As this is a foreign pull request (from a fork), the diff is supplied
below (as it won't show otherwise due to GitHub magic):

diff --git a/python/mxnet/optimizer.py b/python/mxnet/optimizer.py
index 66c261b880..eaaf521645 100644
--- a/python/mxnet/optimizer.py
+++ b/python/mxnet/optimizer.py
@@ -101,7 +101,7 @@ def __init__(self, rescale_grad=1., param_idx2name=None, wd=0.,
         assert isinstance(param_idx2name, dict), \
             'param_idx2name should be a dict of param indexes to names.'
         self.idx2name = param_idx2name.copy()
-        self.sym = sym
+        self.sym_info = (sym.attr_dict(), sym.list_arguments()) if sym is not None else ()
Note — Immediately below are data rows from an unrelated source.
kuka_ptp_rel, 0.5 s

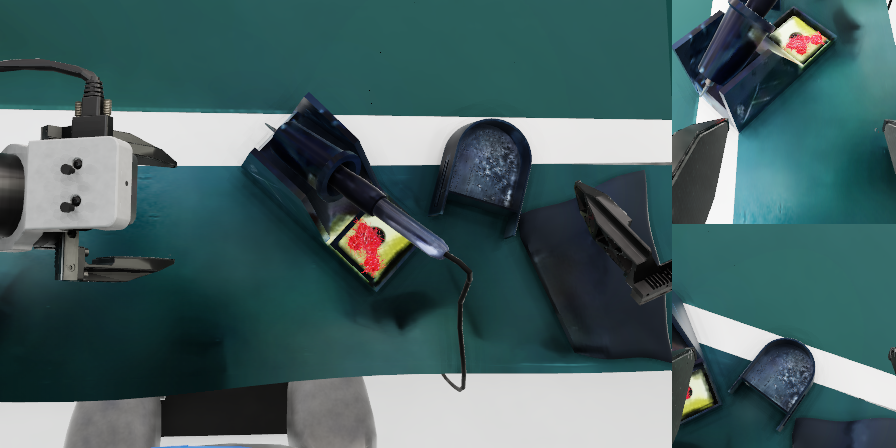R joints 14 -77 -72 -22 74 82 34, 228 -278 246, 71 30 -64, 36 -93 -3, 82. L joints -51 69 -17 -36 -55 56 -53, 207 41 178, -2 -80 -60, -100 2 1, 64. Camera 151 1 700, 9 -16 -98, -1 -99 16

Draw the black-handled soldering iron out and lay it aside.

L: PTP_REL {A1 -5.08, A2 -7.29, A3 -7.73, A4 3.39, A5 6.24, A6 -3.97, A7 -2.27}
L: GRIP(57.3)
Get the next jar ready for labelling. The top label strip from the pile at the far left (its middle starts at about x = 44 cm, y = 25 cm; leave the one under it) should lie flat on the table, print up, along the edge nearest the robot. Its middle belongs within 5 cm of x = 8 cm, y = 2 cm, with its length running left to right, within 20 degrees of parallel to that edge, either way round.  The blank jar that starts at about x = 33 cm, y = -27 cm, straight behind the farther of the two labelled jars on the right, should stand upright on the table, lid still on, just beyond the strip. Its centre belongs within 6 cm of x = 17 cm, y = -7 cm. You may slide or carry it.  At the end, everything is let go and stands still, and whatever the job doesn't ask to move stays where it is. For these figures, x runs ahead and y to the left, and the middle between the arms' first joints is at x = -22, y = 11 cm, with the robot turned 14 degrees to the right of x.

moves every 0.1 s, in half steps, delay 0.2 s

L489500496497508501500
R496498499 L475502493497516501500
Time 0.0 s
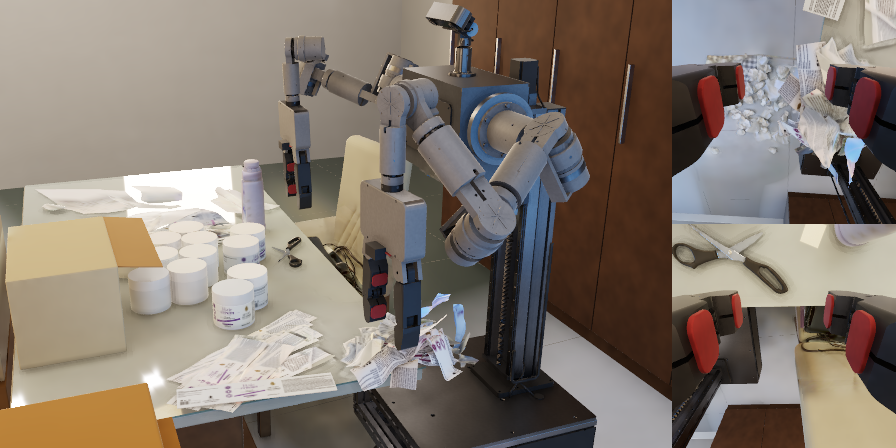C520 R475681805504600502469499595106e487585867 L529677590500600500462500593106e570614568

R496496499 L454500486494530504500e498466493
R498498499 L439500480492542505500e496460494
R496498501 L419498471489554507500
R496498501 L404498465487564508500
         self.param_dict = param_dict if param_dict else {}
 
         self.set_lr_mult({})
@@ -321,9 +321,9 @@ def set_lr_mult(self, args_lr_mult):
             compatibility, and we recommend to use the name instead.
         """
         self.lr_mult = {}
-        if self.sym is not None:
-            attr = self.sym.attr_dict()
-            for name in self.sym.list_arguments():
+        if self.sym_info:
+            attr, arg_names = self.sym_info
+            for name in arg_names:
                 if name in attr and '__lr_mult__' in attr[name]:
                     self.lr_mult[name] = float(attr[name]['__lr_mult__'])
         self.lr_mult.update(args_lr_mult)
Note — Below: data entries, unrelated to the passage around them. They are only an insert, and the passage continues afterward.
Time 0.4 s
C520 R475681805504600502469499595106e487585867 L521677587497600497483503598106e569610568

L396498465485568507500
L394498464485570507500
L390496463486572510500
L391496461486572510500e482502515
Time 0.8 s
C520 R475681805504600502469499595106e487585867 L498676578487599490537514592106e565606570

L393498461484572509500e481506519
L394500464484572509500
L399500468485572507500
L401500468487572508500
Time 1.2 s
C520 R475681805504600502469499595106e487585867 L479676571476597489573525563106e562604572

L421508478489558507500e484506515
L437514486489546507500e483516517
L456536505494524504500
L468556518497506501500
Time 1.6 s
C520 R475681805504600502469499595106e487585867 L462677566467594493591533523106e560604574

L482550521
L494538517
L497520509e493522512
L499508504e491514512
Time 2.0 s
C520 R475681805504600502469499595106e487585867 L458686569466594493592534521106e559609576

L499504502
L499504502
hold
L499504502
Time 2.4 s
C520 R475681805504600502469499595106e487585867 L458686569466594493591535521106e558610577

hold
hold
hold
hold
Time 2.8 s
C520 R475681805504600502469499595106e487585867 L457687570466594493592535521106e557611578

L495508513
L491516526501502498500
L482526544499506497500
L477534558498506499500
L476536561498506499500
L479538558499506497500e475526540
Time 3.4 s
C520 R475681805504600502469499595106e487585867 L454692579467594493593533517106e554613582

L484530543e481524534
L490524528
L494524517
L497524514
@@ -358,9 +358,9 @@ def set_wd_mult(self, args_wd_mult):
         for n in self.idx2name.values():
             if not (n.endswith('_weight') or n.endswith('_gamma')):
                 self.wd_mult[n] = 0.0
-        if self.sym is not None:
-            attr = self.sym.attr_dict()
-            for name in self.sym.list_arguments():
+        if self.sym_info:
+            attr, arg_names = self.sym_info
+            for name in arg_names:
                 if name in attr and '__wd_mult__' in attr[name]:
                     self.wd_mult[name] = float(attr[name]['__wd_mult__'])
         self.wd_mult.update(args_wd_mult)
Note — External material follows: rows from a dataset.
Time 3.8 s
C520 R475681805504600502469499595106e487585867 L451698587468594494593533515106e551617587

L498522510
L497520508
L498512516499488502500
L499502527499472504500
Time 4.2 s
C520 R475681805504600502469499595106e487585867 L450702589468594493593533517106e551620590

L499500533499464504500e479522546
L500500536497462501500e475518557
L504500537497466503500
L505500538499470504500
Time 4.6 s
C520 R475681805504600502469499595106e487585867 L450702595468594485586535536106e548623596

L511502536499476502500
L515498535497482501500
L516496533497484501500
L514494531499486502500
diff --git a/src/imperative/cached_op.cc b/src/imperative/cached_op.cc
index 60d66db485..e9d801fae4 100644
--- a/src/imperative/cached_op.cc
+++ b/src/imperative/cached_op.cc
@@ -136,7 +136,7 @@ std::vector<nnvm::NodeEntry> Imperative::CachedOp::Gradient(
     const std::vector<nnvm::NodeEntry>& ograds) {
   using namespace nnvm;
   static const auto _backward_CachedOp = Op::Get("_backward_CachedOp");
-  static const auto _CachedOp_NoGrad = Op::Get("_CachedOp_NoGrad");
+  static const auto _NoGrad = Op::Get("_NoGradient");
 
   auto p = Node::Create();
   p->attrs.op = _backward_CachedOp;
@@ -152,13 +152,12 @@ std::vector<nnvm::NodeEntry> Imperative::CachedOp::Gradient(
   const auto& auxs = mutable_input_nodes();
   if (auxs.size()) {
     auto nop = Node::Create();
-    nop->attrs.op = _CachedOp_NoGrad;
-    nop->attrs.parsed = static_cast<uint32_t>(auxs.size());
-    nop->control_deps.push_back(node);
+    nop->attrs.op = _NoGrad;
+    nop->attrs.name = "NoGradient";
     uint32_t j = 0, k = 0;
     for (const auto& i : fwd_graph_.indexed_graph().input_nodes()) {
       if (auxs.count(i)) {
-        ret.emplace_back(NodeEntry{nop, j++, 0});
+        ret.emplace_back(NodeEntry{nop, 0, 0});
       } else {
         ret.emplace_back(NodeEntry{p, k++, 0});
       }
@@ -491,11 +490,4 @@ NNVM_REGISTER_OP(_backward_CachedOp)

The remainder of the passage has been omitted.